A data frame is a collection of columns, not unlike a spreadsheet or a table in a relational database. It is structured data. Each of the column names are named based on the variables they represent. The stored data can be of different types, such as numeric, character or factor. Data frames are fundamental to data analysis. They are your ‘go-to”, default building blocks.
In the tidyverse, tibbles are like streamlined data frames. They are similar to data frames but they never change the data types of the columns. Why use tibbles? They are a bit easier to use. Tibbles never change the names of the variables (columns). Tibbles never create row names. Tibbles make printing easier. They won’t overload your console with huge amounts of data, thereby slowing you down. They are automatically set to only display the first ten rows, and only as many columns as fit on your screen.

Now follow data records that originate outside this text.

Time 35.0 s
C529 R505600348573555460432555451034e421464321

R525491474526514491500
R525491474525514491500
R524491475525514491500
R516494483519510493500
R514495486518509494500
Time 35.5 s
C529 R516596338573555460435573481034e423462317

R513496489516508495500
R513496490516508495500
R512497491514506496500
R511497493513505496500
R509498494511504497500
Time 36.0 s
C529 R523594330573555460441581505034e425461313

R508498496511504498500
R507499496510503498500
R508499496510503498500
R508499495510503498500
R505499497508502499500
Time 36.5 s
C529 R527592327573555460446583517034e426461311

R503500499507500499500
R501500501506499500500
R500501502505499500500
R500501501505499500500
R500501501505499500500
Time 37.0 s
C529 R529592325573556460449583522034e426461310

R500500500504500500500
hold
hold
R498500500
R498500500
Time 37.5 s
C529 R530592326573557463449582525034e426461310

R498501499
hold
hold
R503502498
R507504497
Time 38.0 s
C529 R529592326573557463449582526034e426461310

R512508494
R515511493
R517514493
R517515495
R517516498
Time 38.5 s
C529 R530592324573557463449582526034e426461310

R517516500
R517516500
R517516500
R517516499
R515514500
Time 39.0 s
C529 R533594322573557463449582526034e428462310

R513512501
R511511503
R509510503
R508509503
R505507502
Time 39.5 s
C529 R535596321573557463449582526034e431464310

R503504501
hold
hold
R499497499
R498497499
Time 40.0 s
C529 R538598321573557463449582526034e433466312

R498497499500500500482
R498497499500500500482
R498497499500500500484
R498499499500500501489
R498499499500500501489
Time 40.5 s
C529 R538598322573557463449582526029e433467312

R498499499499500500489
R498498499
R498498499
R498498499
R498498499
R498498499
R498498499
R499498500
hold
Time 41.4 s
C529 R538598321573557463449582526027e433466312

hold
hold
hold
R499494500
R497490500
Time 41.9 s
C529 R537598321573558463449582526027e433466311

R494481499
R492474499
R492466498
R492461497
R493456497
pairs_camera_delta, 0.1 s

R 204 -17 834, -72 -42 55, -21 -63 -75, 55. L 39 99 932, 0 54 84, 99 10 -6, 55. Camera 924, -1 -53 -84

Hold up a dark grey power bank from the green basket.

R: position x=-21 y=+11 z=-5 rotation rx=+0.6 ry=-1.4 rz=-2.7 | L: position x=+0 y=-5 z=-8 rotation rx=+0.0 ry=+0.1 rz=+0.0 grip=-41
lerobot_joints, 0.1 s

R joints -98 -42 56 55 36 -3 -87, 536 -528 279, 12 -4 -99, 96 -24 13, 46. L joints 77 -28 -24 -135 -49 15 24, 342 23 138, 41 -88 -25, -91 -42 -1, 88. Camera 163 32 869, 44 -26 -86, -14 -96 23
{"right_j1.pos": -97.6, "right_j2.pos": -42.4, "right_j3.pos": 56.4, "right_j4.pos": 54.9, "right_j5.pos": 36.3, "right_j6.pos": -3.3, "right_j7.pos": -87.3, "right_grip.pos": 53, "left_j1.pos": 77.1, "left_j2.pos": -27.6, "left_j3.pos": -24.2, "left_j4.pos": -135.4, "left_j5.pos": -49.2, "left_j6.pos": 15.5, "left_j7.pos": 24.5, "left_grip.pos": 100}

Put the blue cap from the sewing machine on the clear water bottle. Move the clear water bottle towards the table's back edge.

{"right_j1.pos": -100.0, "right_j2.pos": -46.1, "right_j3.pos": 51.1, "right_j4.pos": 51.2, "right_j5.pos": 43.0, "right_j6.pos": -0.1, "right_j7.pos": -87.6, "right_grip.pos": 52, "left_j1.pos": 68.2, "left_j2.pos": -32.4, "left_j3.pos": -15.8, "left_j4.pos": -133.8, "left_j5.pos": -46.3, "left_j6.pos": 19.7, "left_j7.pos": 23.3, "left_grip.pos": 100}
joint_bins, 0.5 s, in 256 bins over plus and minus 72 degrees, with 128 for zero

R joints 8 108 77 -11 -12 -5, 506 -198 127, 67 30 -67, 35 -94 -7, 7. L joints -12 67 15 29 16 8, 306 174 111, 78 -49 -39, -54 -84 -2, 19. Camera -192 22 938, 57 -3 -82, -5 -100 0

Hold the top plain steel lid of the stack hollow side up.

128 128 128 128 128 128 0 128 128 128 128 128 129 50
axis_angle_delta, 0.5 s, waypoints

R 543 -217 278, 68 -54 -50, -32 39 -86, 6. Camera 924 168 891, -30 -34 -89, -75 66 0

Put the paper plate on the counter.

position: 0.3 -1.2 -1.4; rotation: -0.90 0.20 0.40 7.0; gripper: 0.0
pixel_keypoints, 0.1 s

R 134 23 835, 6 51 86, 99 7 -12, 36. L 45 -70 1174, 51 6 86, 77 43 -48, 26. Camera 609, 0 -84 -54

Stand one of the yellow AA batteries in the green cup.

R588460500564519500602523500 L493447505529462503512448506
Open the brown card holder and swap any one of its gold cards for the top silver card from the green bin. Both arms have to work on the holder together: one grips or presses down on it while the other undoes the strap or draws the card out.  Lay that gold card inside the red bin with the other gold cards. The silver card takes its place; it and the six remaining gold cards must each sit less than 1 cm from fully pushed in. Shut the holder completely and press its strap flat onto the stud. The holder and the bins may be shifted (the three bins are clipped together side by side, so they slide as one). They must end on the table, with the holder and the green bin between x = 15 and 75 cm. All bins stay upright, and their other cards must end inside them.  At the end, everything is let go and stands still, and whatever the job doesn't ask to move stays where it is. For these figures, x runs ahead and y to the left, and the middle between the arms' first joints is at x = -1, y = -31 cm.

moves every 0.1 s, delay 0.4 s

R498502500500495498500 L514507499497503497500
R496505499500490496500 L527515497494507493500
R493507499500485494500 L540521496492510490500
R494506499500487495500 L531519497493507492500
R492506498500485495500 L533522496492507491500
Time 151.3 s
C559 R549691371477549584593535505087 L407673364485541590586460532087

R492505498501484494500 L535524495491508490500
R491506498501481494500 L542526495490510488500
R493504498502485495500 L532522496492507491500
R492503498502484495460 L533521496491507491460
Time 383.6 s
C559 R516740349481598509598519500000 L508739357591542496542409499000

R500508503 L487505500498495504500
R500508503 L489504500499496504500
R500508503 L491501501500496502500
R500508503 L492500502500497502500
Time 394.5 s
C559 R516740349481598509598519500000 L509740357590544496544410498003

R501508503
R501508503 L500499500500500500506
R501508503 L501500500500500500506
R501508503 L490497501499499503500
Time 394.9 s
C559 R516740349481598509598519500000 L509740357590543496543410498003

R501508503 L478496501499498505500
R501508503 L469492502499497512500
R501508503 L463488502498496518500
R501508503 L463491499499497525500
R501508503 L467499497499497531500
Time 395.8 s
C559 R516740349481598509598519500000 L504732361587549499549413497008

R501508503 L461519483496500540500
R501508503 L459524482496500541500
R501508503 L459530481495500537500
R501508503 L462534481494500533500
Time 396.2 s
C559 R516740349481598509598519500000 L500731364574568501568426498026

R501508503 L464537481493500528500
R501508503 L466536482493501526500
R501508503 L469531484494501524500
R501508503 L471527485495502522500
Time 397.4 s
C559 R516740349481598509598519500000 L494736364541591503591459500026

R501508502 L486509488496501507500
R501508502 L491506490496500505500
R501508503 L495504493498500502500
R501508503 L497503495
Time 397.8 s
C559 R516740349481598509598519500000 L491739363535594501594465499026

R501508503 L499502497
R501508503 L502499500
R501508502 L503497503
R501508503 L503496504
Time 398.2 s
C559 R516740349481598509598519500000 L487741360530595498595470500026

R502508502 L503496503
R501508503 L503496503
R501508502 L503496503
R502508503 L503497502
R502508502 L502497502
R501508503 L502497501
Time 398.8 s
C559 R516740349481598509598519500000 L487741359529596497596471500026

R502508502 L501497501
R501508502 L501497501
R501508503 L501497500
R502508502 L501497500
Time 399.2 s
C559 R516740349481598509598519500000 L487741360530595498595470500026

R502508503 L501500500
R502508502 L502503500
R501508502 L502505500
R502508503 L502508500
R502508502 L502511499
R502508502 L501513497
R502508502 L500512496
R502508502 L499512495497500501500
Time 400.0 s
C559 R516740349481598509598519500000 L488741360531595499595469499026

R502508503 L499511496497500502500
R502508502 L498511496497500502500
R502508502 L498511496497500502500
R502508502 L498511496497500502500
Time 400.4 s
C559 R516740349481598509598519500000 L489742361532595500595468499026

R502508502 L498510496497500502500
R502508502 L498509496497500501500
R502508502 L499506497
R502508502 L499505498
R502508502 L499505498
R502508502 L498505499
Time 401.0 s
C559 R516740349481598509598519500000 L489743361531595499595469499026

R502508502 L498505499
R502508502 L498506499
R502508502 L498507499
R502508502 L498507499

When working with data, we want it to be tidy. What does that mean? Variables are organized into columns, observations are organized into rows and each value must have its own cell. Do not have two or more values in a single cell. We can use the separate function in R to split a cell. For example, we could split full name into first name and last name.
Let’s manually create a data frame in RStudio.
id <- c(1:3) name <- c("Susan Smith", "Rachel Hickman", "Bob Johnson") job_title <- c("Clerical", "President", "Management") employee <- data.frame(id, name, job_title) print(employee)